Personal information
- Full name: John Leahy
- Date of birth: 7 March 1941
- Place of birth: Geelong, Victoria
- Date of death: 23 November 1980 (aged 39)
- Place of death: North Melbourne, Victoria
- Original team(s): North Albury
- Height: 188 cm (6 ft 2 in)
- Weight: 79 kg (174 lb)

Playing career^{1}
- Years: Club / Games (Goals)
- 1961: Melbourne / 2 (0)
- ^{1} Playing statistics correct to the end of 1960.

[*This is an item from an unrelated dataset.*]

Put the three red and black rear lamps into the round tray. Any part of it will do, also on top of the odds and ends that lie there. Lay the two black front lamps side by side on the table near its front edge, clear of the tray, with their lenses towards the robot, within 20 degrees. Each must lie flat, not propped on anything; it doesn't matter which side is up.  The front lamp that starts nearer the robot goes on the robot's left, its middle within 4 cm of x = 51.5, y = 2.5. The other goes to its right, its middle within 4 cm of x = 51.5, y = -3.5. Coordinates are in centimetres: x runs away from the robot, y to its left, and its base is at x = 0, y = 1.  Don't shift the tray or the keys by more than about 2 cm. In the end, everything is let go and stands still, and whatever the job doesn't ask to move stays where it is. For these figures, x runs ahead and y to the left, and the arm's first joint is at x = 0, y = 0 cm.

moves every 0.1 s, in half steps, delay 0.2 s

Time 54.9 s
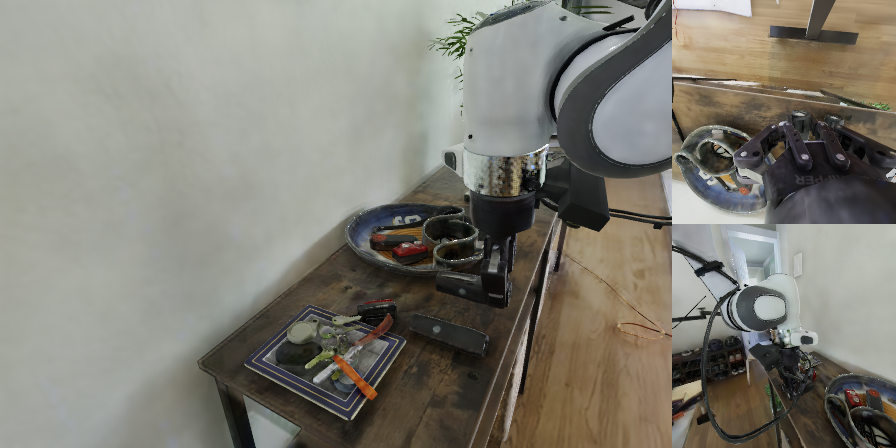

= John Leahy (footballer) =

Australian rules footballer

John Patrick Leahy (7 March 1941 – 23 November 1980) was an Australian rules footballer who played two senior games for Melbourne Football Club in the 1961 Victorian Football League (VFL) season.

== Early life ==
John Leahy was born in Geelong, Victoria to Alfred Ernest Leahy and Kathleen Leahy (née Gehrig) on 7 March 1941. He was one of four brothers, two of which also played for Melbourne during the 1960s – Brian played in the 1960 Melbourne Premiership team while Terry won Melbourne's best and fairest in 1966.

== Football career ==
Leahy joined his brother Brian at Melbourne in 1961, wearing the number 30 guernsey. He played two games – The Round 12 draw with Fitzroy and the Round 13 loss to Hawthorn.

== Later life ==
At age 21 John married Nancy Faye Arthur and later had two children – Philip and Rodney.

John Leahy died in North Melbourne on 23 November 1980. He was cremated three days later.